POR QUE JUNHO É O MÊS DA TRIAGEM NEONATAL?

Junho é um mês significativo para a Triagem Neonatal, marcando um período de conscientização global sobre a importância dos testes como medida preventiva de danos à saúde dos bebês. Este artigo explora a evolução histórica da triagem neonatal, seus avanços tecnológicos e a contínua relevância desses programas na saúde pública.

Antes da introdução da triagem neonatal, a fenilcetonúria (PKU), uma doença descrita por Fölling em 1934, era um distúrbio devastador no qual os indivíduos afetados apresentavam severo comprometimento neurológico e intelectual. Eles eram destinados a uma vida de cuidados especiais, frequentemente afastados do convívio social. A triagem neonatal começou somente após demonstrar que os indivíduos com PKU poderiam ser tratados com uma dieta modificada. Se essa dieta fosse iniciada antes do dano neurológico, eles poderiam levar uma vida normal posteriormente.

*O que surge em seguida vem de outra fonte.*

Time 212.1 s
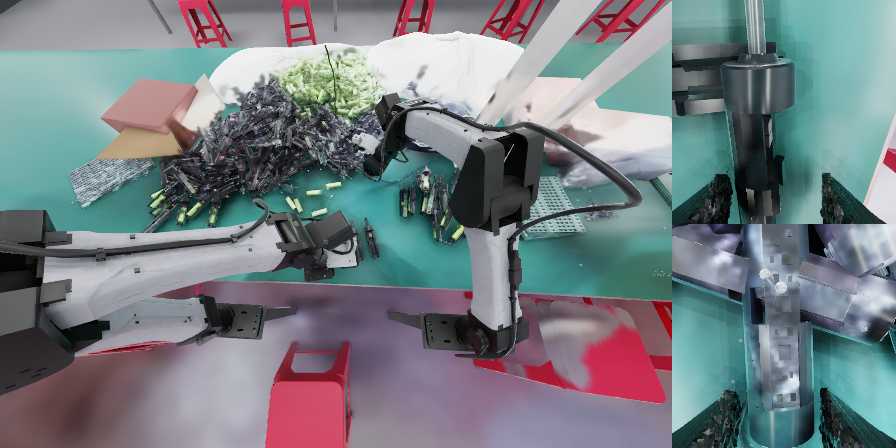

Em 1951, em Birmingham, Reino Unido, foi desenvolvida a primeira dieta eficaz para PKU, marcando um avanço significativo na história da doença e da triagem neonatal. Sheila Jones, uma menina de dois anos com PKU, sua mãe Mary, e três profissionais do Hospital Infantil de Birmingham — a bioquímica Evelyn Hickmans, o pediatra John Gerrard e o médico Horst Bickel — foram os pioneiros dessa abordagem, possibilitando a mudança do curso natural da doença PKU para crianças em todo o mundo.

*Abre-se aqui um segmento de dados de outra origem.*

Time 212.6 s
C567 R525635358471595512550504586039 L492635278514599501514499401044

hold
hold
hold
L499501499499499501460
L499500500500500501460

Sem o trabalho deles, o tratamento efetivo da PKU teria sido retardado e o estímulo necessário para a introdução precoce da triagem neonatal em toda a população também teria ocorrido de forma mais lenta. Isso teria sido prejudicial não apenas para aqueles com PKU, mas também para outras condições posteriormente incluídas nos programas de triagem neonatal.

Os testes de triagem neonatal tiveram início na década de 1960, quando o Dr. Robert Guthrie, médico microbiologista, desenvolveu com a ajuda da enfermeira Ada Susi, enfermeira técnica-chefe, um exame de inibição bacteriana para detectar os níveis de fenilalanina, responsável pela PKU. Este teste permitia a detecção precoce da PKU e possibilitava a introdução da dieta restritiva de fenilalanina a tempo de prevenir as sequelas neurológicas da doença.

A facilidade de obtenção de amostras de sangue por meio de punção do calcanhar dos recém-nascidos — daí o nome “Teste do Pezinho” — e a capacidade de acondicionar essas amostras em papel filtro, na forma de gotas secas de sangue, tornaram seguro o transporte dessas amostras biológicas para laboratórios especializados, mesmo em longas distâncias, sem a necessidade de refrigeração.

A genialidade deste teste estava em sua simplicidade, beneficiando milhares de bebês com diagnóstico precoce. Estima-se que, desde o início dos programas de triagem massiva a partir da década de 1960, 750 milhões de recém-nascidos tenham sido triados para PKU em todo o mundo. Destes, cerca de 62.000 crianças diagnosticadas com essa doença tenham se beneficiado com a intervenção precoce, mudando suas vidas.

Em meados da década de 1960, JMG Wilson, do Ministério da Saúde da Grã-Bretanha, e G. Jungner, do Sahlgren’s Hospital de Gotemburgo, Suécia, compilaram critérios para a implantação de programas de triagem. O boletim com essas recomendações, publicado pela Organização Mundial da Saúde em 1968, é um clássico da saúde pública.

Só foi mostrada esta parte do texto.